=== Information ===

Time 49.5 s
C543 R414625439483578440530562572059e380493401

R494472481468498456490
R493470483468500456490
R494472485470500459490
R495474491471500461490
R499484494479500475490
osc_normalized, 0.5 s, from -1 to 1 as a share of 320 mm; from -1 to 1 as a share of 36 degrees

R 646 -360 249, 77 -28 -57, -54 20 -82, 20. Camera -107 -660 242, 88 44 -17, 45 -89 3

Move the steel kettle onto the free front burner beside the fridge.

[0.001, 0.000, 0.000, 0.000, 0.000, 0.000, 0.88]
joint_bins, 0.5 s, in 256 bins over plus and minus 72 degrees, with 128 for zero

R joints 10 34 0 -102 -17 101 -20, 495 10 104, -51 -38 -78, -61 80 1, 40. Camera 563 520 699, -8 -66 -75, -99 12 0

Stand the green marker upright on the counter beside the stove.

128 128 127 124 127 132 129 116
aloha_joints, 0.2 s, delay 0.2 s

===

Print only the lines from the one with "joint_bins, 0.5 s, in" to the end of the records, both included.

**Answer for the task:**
joint_bins, 0.5 s, in 256 bins over plus and minus 72 degrees, with 128 for zero

R joints 10 34 0 -102 -17 101 -20, 495 10 104, -51 -38 -78, -61 80 1, 40. Camera 563 520 699, -8 -66 -75, -99 12 0

Stand the green marker upright on the counter beside the stove.

128 128 127 124 127 132 129 116
aloha_joints, 0.2 s, delay 0.2 s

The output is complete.